4.6.2. Login and User Profile

The login function has been rigorously tested to ensure safe and efficient access to user accounts. In our testing, we started with a login button on a landing page and verified that it triggered a seamless transition to the login interface where users could enter their credentials. Authentication checks are performed to verify correct credentials and confirm the application’s ability to seamlessly grant users access to the dashboard. After logging in, the user profile view in the dashboard is checked to ensure it contains the following information for the user: B. reflects his email address correctly. This verification step is important to maintain user trust and provide a personalized login experience. Additionally, user session management and logout functionality has been tested to ensure that users can safely log out of their accounts from any page in the application. To start the logout process, access the Settings menu. The app’s response to these actions is monitored to ensure that users are properly directed to landing pages or other designated areas. The goal of this testing is to verify the overall reliability and security of the login process and ensure that users can safely access and manage their accounts.
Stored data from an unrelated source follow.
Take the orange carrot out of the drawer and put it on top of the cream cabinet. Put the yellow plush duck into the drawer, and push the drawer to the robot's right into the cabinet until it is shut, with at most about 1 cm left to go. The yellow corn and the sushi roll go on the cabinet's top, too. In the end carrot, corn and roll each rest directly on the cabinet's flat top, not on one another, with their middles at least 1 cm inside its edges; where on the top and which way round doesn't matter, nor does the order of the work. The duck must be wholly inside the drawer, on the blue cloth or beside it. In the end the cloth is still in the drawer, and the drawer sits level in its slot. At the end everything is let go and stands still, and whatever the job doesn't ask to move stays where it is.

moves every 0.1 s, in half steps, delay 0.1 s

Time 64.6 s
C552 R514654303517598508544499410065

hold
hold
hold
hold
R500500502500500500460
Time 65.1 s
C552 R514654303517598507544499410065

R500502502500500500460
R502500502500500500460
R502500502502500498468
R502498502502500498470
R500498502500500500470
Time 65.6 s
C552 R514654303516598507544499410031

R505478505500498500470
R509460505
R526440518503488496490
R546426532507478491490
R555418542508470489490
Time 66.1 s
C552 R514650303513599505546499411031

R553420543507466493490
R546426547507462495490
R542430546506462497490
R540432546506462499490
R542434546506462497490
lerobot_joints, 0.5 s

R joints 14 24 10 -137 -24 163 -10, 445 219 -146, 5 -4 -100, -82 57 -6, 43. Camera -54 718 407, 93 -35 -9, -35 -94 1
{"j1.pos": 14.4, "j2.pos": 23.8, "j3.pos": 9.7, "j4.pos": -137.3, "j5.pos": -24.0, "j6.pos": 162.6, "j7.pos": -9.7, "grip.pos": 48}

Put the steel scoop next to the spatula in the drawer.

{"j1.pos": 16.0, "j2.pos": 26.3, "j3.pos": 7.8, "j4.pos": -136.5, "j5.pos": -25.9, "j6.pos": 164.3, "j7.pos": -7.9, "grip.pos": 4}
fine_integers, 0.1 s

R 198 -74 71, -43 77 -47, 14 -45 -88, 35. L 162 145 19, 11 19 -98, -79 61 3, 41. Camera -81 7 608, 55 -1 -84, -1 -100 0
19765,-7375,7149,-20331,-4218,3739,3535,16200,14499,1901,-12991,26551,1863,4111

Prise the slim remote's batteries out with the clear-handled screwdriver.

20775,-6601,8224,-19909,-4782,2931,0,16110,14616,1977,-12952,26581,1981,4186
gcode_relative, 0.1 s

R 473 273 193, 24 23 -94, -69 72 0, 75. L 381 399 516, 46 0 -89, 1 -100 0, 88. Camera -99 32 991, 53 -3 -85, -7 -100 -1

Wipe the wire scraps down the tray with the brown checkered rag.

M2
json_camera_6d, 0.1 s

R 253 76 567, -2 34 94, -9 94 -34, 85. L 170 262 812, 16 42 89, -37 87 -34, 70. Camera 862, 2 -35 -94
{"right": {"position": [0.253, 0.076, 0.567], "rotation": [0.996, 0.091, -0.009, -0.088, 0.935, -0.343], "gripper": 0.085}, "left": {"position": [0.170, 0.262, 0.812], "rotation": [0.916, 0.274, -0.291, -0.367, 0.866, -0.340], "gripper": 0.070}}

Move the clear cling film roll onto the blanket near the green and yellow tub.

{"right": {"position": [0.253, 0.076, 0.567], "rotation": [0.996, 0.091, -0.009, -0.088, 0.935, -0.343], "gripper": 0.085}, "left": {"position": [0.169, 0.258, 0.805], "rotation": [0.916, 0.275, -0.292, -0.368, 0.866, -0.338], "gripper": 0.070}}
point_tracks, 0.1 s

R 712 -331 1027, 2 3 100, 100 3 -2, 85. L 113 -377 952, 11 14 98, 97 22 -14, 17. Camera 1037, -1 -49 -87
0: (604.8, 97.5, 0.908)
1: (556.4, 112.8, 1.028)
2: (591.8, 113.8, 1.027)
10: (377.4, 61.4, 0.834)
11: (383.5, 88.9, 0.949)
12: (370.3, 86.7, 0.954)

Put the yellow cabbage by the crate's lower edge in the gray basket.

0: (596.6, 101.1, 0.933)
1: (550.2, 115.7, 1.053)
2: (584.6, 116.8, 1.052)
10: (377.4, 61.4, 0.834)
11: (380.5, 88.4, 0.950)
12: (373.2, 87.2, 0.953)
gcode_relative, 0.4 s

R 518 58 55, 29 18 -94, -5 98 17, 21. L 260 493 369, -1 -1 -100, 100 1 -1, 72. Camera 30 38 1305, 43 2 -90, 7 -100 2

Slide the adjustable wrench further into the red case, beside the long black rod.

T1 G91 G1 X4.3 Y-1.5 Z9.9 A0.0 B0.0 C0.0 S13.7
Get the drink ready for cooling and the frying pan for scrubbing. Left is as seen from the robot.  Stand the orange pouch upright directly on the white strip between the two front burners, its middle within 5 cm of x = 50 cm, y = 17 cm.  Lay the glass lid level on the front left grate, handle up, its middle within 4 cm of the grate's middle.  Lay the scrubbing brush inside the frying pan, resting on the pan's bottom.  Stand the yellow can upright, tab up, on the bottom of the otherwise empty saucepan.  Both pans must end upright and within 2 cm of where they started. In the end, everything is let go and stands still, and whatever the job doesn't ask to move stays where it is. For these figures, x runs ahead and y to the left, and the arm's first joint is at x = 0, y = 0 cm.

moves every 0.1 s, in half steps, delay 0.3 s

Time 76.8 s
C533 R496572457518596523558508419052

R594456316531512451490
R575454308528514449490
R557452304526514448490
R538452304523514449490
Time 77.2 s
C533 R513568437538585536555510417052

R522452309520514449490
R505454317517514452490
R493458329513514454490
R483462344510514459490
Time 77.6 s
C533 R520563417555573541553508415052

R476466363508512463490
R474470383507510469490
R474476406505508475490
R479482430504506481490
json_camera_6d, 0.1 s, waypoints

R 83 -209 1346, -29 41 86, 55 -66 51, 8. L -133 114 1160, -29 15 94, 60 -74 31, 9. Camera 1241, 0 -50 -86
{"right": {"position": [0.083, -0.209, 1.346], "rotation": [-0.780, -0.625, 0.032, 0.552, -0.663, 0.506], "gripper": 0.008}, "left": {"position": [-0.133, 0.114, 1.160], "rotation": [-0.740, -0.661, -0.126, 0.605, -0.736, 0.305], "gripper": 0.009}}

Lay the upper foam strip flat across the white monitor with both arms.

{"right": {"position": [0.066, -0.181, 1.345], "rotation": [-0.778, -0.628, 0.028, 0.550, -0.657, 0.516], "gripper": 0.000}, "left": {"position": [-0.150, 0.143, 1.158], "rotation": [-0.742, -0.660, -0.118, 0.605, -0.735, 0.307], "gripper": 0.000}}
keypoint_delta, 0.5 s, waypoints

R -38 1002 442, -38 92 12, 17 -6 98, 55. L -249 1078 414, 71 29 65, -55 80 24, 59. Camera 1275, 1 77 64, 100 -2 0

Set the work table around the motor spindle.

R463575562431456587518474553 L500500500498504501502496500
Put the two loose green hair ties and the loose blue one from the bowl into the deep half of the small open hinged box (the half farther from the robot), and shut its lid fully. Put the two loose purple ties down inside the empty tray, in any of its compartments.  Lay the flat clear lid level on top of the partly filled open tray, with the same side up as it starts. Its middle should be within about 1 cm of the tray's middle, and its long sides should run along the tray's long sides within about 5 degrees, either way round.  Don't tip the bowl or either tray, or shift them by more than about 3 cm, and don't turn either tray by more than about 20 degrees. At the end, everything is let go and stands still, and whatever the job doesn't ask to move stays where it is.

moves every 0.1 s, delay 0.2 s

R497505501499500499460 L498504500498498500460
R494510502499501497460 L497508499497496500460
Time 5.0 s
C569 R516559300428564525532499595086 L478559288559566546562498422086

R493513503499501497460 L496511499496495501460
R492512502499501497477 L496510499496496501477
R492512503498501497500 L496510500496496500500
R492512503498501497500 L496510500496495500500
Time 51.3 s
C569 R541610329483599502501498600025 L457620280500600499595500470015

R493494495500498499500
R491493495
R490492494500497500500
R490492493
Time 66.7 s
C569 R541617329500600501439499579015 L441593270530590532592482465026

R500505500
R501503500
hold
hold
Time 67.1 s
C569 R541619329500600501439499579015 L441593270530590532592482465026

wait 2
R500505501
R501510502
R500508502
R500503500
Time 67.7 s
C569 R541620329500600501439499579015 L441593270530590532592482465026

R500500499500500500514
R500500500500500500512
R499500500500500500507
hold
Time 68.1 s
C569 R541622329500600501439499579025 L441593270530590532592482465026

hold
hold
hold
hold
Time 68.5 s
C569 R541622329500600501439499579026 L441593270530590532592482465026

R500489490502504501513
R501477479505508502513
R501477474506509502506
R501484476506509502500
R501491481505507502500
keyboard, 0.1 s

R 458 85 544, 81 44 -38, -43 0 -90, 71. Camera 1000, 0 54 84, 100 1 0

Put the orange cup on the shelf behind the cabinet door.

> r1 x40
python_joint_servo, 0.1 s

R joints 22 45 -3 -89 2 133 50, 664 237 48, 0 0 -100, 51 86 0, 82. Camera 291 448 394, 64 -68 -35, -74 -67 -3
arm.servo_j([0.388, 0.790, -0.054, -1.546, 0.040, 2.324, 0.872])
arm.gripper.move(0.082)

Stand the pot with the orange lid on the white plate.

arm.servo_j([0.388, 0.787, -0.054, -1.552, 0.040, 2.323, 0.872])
Detailed analysis of login functions and user profiles not only ensures their functionality, but also emphasizes that the app adheres to security best practices and user-centered design principles, thereby increasing overall user satisfaction and trust.

4.7. Interview Simulation

The Interview Simulation feature has been extensively tested to evaluate how well it prepares users for real interviews.Click the "Start Interview" button to start the interview.This will take the user to the job description selection page.It evaluates the application’s ability to display relevant job information or allow custom input based on the user’s preferences.Central to the testing process is the automatic generation of interview questions and their clear and structured presentation to users.Researchers use the voice input to ensure accurate transcription of responses and real-time scoring.It gives you instant feedback to improve your interview.Interview navigation, such as moving between questions and providing answers, is carefully monitored to ensure smooth navigation and intuitive user control.
The program’s ability to display timers and progress indicators accurately mirrors the interview process and increases user engagement and focus.After the interview, testers review the app’s evaluation and feedback mechanisms to provide users with meaningful information about performance and opportunities for improvement.Overall, this interview simulation test aims to validate Invisor’s effectiveness in teaching practical interviewing skills through a user-friendly and interactive experience.Rigorous testing of this interview simulation feature not only ensures its reliability, but also emphasizes the feature’s role in creating a realistic simulation environment where users can practice and improve their interview skills.Iterative feedback from these tests drives improvements aimed at improving user engagement and performance ratings to meet user expectations and industry standards.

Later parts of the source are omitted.